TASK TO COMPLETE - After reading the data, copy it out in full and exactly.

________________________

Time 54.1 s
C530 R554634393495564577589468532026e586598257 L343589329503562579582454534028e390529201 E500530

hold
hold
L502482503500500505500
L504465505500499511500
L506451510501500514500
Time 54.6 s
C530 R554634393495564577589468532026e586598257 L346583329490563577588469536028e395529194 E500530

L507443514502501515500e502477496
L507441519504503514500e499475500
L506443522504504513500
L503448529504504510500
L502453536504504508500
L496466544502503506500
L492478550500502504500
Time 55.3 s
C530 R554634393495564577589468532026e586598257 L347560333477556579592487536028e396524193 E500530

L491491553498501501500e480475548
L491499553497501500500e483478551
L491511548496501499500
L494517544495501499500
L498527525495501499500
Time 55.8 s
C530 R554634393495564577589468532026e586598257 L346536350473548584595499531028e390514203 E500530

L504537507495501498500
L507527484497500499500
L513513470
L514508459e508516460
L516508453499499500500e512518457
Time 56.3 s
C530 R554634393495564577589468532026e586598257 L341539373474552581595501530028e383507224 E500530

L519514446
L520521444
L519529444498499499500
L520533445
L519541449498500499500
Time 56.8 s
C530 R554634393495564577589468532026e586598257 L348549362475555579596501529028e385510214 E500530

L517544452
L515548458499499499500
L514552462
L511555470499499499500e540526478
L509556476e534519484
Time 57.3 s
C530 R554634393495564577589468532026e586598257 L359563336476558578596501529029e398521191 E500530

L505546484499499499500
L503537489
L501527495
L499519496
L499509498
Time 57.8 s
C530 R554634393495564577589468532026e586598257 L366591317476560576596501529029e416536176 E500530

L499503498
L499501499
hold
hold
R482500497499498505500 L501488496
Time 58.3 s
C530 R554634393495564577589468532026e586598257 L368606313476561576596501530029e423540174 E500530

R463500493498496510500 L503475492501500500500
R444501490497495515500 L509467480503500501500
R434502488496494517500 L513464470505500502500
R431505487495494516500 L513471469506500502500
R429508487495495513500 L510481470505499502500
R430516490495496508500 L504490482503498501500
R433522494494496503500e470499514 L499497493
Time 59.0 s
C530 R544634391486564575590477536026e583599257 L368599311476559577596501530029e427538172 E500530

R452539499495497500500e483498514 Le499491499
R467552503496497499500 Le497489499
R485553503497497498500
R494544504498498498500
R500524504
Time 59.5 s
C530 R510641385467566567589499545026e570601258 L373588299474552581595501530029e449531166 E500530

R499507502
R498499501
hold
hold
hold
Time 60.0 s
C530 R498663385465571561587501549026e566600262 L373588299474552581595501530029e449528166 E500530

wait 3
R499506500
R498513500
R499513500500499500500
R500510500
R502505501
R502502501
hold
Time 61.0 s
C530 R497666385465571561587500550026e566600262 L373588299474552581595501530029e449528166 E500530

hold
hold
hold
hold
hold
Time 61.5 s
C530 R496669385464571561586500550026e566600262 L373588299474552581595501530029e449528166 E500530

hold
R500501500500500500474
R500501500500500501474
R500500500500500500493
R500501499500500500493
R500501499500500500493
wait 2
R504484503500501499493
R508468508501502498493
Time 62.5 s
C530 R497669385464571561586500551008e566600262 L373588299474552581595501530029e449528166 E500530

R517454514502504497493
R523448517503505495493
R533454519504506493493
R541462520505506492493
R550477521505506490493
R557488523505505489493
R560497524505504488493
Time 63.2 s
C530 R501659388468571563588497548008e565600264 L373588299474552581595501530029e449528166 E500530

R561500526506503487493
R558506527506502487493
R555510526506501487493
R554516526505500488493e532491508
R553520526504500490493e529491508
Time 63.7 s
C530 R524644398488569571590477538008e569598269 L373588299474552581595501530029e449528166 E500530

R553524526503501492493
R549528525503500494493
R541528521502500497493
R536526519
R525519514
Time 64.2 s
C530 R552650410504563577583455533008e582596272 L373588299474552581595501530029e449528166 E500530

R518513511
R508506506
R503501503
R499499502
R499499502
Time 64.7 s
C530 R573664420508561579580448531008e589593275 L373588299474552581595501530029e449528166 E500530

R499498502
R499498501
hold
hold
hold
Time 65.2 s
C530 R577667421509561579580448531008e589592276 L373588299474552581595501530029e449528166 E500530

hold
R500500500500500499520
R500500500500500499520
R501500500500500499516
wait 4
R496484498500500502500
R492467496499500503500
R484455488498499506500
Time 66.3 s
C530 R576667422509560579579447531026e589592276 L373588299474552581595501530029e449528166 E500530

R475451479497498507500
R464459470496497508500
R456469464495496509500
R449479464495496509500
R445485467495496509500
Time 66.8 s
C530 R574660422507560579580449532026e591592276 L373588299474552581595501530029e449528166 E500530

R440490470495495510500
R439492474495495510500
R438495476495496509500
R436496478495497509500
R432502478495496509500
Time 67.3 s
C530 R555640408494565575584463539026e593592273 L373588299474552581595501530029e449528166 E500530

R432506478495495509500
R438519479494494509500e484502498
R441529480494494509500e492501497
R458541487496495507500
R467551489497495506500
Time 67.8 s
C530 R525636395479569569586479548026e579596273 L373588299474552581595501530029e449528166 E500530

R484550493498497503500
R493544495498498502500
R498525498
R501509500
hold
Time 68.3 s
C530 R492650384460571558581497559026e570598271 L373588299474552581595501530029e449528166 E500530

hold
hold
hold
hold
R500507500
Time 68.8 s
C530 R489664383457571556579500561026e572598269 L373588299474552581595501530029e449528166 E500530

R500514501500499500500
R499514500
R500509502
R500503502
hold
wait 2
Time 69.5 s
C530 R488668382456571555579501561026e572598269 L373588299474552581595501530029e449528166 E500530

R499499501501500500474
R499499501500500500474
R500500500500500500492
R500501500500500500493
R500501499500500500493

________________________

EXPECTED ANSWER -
Time 54.1 s
C530 R554634393495564577589468532026e586598257 L343589329503562579582454534028e390529201 E500530

hold
hold
L502482503500500505500
L504465505500499511500
L506451510501500514500
Time 54.6 s
C530 R554634393495564577589468532026e586598257 L346583329490563577588469536028e395529194 E500530

L507443514502501515500e502477496
L507441519504503514500e499475500
L506443522504504513500
L503448529504504510500
L502453536504504508500
L496466544502503506500
L492478550500502504500
Time 55.3 s
C530 R554634393495564577589468532026e586598257 L347560333477556579592487536028e396524193 E500530

L491491553498501501500e480475548
L491499553497501500500e483478551
L491511548496501499500
L494517544495501499500
L498527525495501499500
Time 55.8 s
C530 R554634393495564577589468532026e586598257 L346536350473548584595499531028e390514203 E500530

L504537507495501498500
L507527484497500499500
L513513470
L514508459e508516460
L516508453499499500500e512518457
Time 56.3 s
C530 R554634393495564577589468532026e586598257 L341539373474552581595501530028e383507224 E500530

L519514446
L520521444
L519529444498499499500
L520533445
L519541449498500499500
Time 56.8 s
C530 R554634393495564577589468532026e586598257 L348549362475555579596501529028e385510214 E500530

L517544452
L515548458499499499500
L514552462
L511555470499499499500e540526478
L509556476e534519484
Time 57.3 s
C530 R554634393495564577589468532026e586598257 L359563336476558578596501529029e398521191 E500530

L505546484499499499500
L503537489
L501527495
L499519496
L499509498
Time 57.8 s
C530 R554634393495564577589468532026e586598257 L366591317476560576596501529029e416536176 E500530

L499503498
L499501499
hold
hold
R482500497499498505500 L501488496
Time 58.3 s
C530 R554634393495564577589468532026e586598257 L368606313476561576596501530029e423540174 E500530

R463500493498496510500 L503475492501500500500
R444501490497495515500 L509467480503500501500
R434502488496494517500 L513464470505500502500
R431505487495494516500 L513471469506500502500
R429508487495495513500 L510481470505499502500
R430516490495496508500 L504490482503498501500
R433522494494496503500e470499514 L499497493
Time 59.0 s
C530 R544634391486564575590477536026e583599257 L368599311476559577596501530029e427538172 E500530

R452539499495497500500e483498514 Le499491499
R467552503496497499500 Le497489499
R485553503497497498500
R494544504498498498500
R500524504
Time 59.5 s
C530 R510641385467566567589499545026e570601258 L373588299474552581595501530029e449531166 E500530

R499507502
R498499501
hold
hold
hold
Time 60.0 s
C530 R498663385465571561587501549026e566600262 L373588299474552581595501530029e449528166 E500530

wait 3
R499506500
R498513500
R499513500500499500500
R500510500
R502505501
R502502501
hold
Time 61.0 s
C530 R497666385465571561587500550026e566600262 L373588299474552581595501530029e449528166 E500530

hold
hold
hold
hold
hold
Time 61.5 s
C530 R496669385464571561586500550026e566600262 L373588299474552581595501530029e449528166 E500530

hold
R500501500500500500474
R500501500500500501474
R500500500500500500493
R500501499500500500493
R500501499500500500493
wait 2
R504484503500501499493
R508468508501502498493
Time 62.5 s
C530 R497669385464571561586500551008e566600262 L373588299474552581595501530029e449528166 E500530

R517454514502504497493
R523448517503505495493
R533454519504506493493
R541462520505506492493
R550477521505506490493
R557488523505505489493
R560497524505504488493
Time 63.2 s
C530 R501659388468571563588497548008e565600264 L373588299474552581595501530029e449528166 E500530

R561500526506503487493
R558506527506502487493
R555510526506501487493
R554516526505500488493e532491508
R553520526504500490493e529491508
Time 63.7 s
C530 R524644398488569571590477538008e569598269 L373588299474552581595501530029e449528166 E500530

R553524526503501492493
R549528525503500494493
R541528521502500497493
R536526519
R525519514
Time 64.2 s
C530 R552650410504563577583455533008e582596272 L373588299474552581595501530029e449528166 E500530

R518513511
R508506506
R503501503
R499499502
R499499502
Time 64.7 s
C530 R573664420508561579580448531008e589593275 L373588299474552581595501530029e449528166 E500530

R499498502
R499498501
hold
hold
hold
Time 65.2 s
C530 R577667421509561579580448531008e589592276 L373588299474552581595501530029e449528166 E500530

hold
R500500500500500499520
R500500500500500499520
R501500500500500499516
wait 4
R496484498500500502500
R492467496499500503500
R484455488498499506500
Time 66.3 s
C530 R576667422509560579579447531026e589592276 L373588299474552581595501530029e449528166 E500530

R475451479497498507500
R464459470496497508500
R456469464495496509500
R449479464495496509500
R445485467495496509500
Time 66.8 s
C530 R574660422507560579580449532026e591592276 L373588299474552581595501530029e449528166 E500530

R440490470495495510500
R439492474495495510500
R438495476495496509500
R436496478495497509500
R432502478495496509500
Time 67.3 s
C530 R555640408494565575584463539026e593592273 L373588299474552581595501530029e449528166 E500530

R432506478495495509500
R438519479494494509500e484502498
R441529480494494509500e492501497
R458541487496495507500
R467551489497495506500
Time 67.8 s
C530 R525636395479569569586479548026e579596273 L373588299474552581595501530029e449528166 E500530

R484550493498497503500
R493544495498498502500
R498525498
R501509500
hold
Time 68.3 s
C530 R492650384460571558581497559026e570598271 L373588299474552581595501530029e449528166 E500530

hold
hold
hold
hold
R500507500
Time 68.8 s
C530 R489664383457571556579500561026e572598269 L373588299474552581595501530029e449528166 E500530

R500514501500499500500
R499514500
R500509502
R500503502
hold
wait 2
Time 69.5 s
C530 R488668382456571555579501561026e572598269 L373588299474552581595501530029e449528166 E500530

R499499501501500500474
R499499501500500500474
R500500500500500500492
R500501500500500500493
R500501499500500500493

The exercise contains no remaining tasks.